1. A method for creating a summary of a visual recording, comprising the steps of:

evaluating the visual recording data of the visual recording; and

selecting one or more segments of the visual recording to be included in the summary of the visual recording, based on the evaluation of the visual recording data, wherein the selected segments of the visual recording comprise less than all of the visual recording.

2. A method as in claim 1, wherein the step of evaluating comprises the step of evaluating the quality of each of a plurality of visual images of the visual recording.

3. A method as in claim 2, wherein the step of evaluating comprises the step of evaluating the content of each of a plurality of visual images of the visual recording.

4. A method as in claim 3, wherein the step of evaluating comprises the step of evaluating the position in the visual recording of each of a plurality of visual images of the visual recording.

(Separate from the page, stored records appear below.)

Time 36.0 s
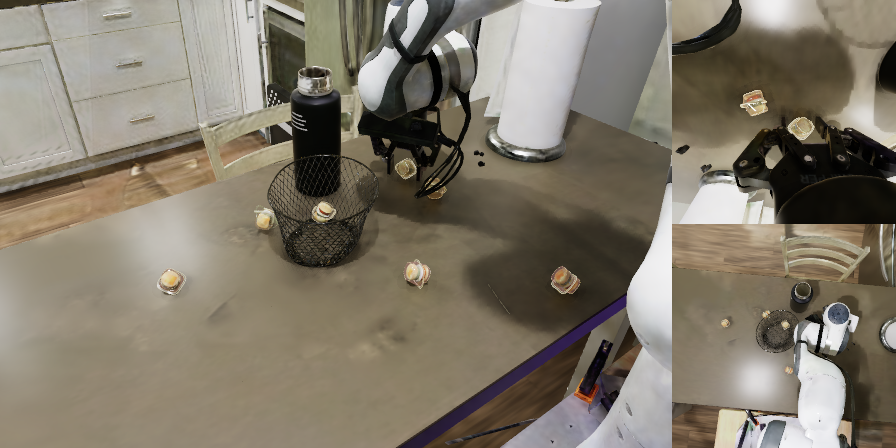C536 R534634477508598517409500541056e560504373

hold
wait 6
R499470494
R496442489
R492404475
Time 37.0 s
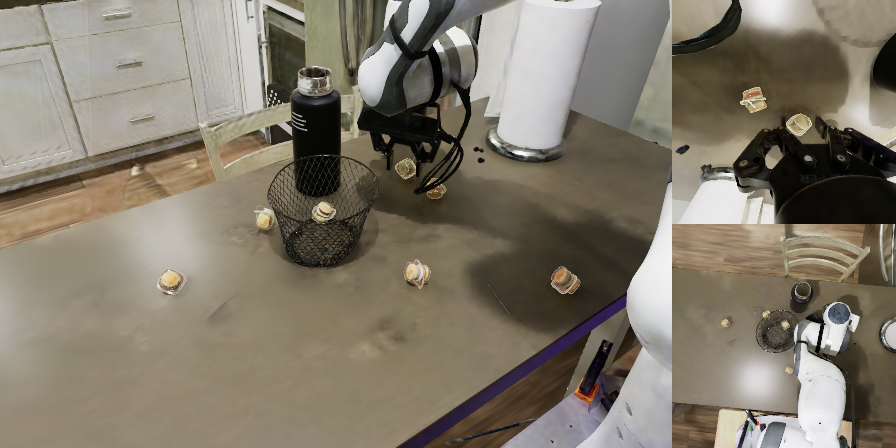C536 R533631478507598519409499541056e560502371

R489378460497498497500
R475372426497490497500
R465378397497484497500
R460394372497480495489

5. A method as in claim 2, wherein the step of evaluating comprises the step of evaluating the position in the visual recording of each of a plurality of visual images of the visual recording.

6. A method as in claim 1, wherein the step of evaluating comprises the step of evaluating the content of each of a plurality of visual images of the visual recording.

7. A method as in claim 1, wherein the step of evaluating comprises the step of evaluating the position in the visual recording of each of a plurality of visual images of the visual recording.

8. A method as in claim 1, wherein:

the step of evaluating comprises the step of identifying scenes in the visual recording; and

the step of selecting comprises the step of selecting one or more scenes to be included in the summary of the visual recording.

9. A method as in claim 8, wherein:

the step of evaluating comprises identifying the location of scenes in the visual recording; and

the step of selecting comprises selecting scenes based on the location of scenes in the visual recording.

10. A method as in claim 8, wherein:

the step of evaluating comprises the steps of:

identifying keyframes for the identified scenes; and

evaluating the keyframes; and

the step of selecting comprises selecting scenes based on the evaluation of the keyframes.

11. A method as in claim 10, wherein the step of identifying keyframes comprises the step of evaluating the location of one or more visual images in each of the scenes.

12. A method as in claim 10, wherein the step of identifying keyframes comprises the step of evaluating the content of one or more visual images in each of the scenes.

13. A method as in claim 10, wherein the step of evaluating the keyframes further comprises the step of evaluating the quality, content and/or position in the visual recording of each keyframe.

14. A method as in claim 8, wherein the step of electing comprises the step of determining whether each scene meets a specified criterion or criteria.

15. A method as in claim 8, wherein the step of selecting comprises the steps of:

determining a score for each scene; and

evaluating the scene scores.

16. A method as in claim 1, wherein:

the step of evaluating comprises the step of identifying candidate visual images in the visual recording; and

the step of selecting comprises the steps of:

selecting one or more of the candidate visual images from the visual recording; and

identifying one or more segments of the visual recording that have a specified relationship to one or more of the selected visual images.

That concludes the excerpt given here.